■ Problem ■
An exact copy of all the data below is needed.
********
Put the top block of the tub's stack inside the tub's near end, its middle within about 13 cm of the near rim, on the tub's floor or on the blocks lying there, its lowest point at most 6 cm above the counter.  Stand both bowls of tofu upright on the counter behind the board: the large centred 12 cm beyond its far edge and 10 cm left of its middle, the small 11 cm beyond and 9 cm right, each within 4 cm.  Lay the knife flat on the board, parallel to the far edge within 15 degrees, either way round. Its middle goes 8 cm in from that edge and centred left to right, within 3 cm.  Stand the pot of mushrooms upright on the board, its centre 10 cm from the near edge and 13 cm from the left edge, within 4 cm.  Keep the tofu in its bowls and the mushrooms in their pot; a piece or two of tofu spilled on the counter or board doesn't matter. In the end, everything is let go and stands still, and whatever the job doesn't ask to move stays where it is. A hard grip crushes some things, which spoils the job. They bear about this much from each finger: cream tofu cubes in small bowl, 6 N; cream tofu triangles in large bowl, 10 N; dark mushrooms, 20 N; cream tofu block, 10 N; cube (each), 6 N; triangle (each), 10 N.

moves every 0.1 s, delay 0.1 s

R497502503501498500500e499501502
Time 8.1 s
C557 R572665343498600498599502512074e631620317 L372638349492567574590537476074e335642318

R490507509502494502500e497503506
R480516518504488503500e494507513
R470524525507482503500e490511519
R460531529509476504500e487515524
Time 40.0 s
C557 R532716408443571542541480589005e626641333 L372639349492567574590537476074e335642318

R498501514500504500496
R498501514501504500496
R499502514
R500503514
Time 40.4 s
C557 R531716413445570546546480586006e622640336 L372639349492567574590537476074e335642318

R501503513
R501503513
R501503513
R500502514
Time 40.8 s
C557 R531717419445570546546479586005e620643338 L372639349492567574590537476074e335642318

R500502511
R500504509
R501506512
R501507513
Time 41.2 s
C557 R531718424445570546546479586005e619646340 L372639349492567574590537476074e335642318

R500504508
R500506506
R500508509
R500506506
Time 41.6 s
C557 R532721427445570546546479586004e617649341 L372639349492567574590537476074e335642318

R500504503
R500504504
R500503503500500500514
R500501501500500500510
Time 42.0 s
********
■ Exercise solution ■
Put the top block of the tub's stack inside the tub's near end, its middle within about 13 cm of the near rim, on the tub's floor or on the blocks lying there, its lowest point at most 6 cm above the counter.  Stand both bowls of tofu upright on the counter behind the board: the large centred 12 cm beyond its far edge and 10 cm left of its middle, the small 11 cm beyond and 9 cm right, each within 4 cm.  Lay the knife flat on the board, parallel to the far edge within 15 degrees, either way round. Its middle goes 8 cm in from that edge and centred left to right, within 3 cm.  Stand the pot of mushrooms upright on the board, its centre 10 cm from the near edge and 13 cm from the left edge, within 4 cm.  Keep the tofu in its bowls and the mushrooms in their pot; a piece or two of tofu spilled on the counter or board doesn't matter. In the end, everything is let go and stands still, and whatever the job doesn't ask to move stays where it is. A hard grip crushes some things, which spoils the job. They bear about this much from each finger: cream tofu cubes in small bowl, 6 N; cream tofu triangles in large bowl, 10 N; dark mushrooms, 20 N; cream tofu block, 10 N; cube (each), 6 N; triangle (each), 10 N.

moves every 0.1 s, delay 0.1 s

R497502503501498500500e499501502
Time 8.1 s
C557 R572665343498600498599502512074e631620317 L372638349492567574590537476074e335642318

R490507509502494502500e497503506
R480516518504488503500e494507513
R470524525507482503500e490511519
R460531529509476504500e487515524
Time 40.0 s
C557 R532716408443571542541480589005e626641333 L372639349492567574590537476074e335642318

R498501514500504500496
R498501514501504500496
R499502514
R500503514
Time 40.4 s
C557 R531716413445570546546480586006e622640336 L372639349492567574590537476074e335642318

R501503513
R501503513
R501503513
R500502514
Time 40.8 s
C557 R531717419445570546546479586005e620643338 L372639349492567574590537476074e335642318

R500502511
R500504509
R501506512
R501507513
Time 41.2 s
C557 R531718424445570546546479586005e619646340 L372639349492567574590537476074e335642318

R500504508
R500506506
R500508509
R500506506
Time 41.6 s
C557 R532721427445570546546479586004e617649341 L372639349492567574590537476074e335642318

R500504503
R500504504
R500503503500500500514
R500501501500500500510
Time 42.0 s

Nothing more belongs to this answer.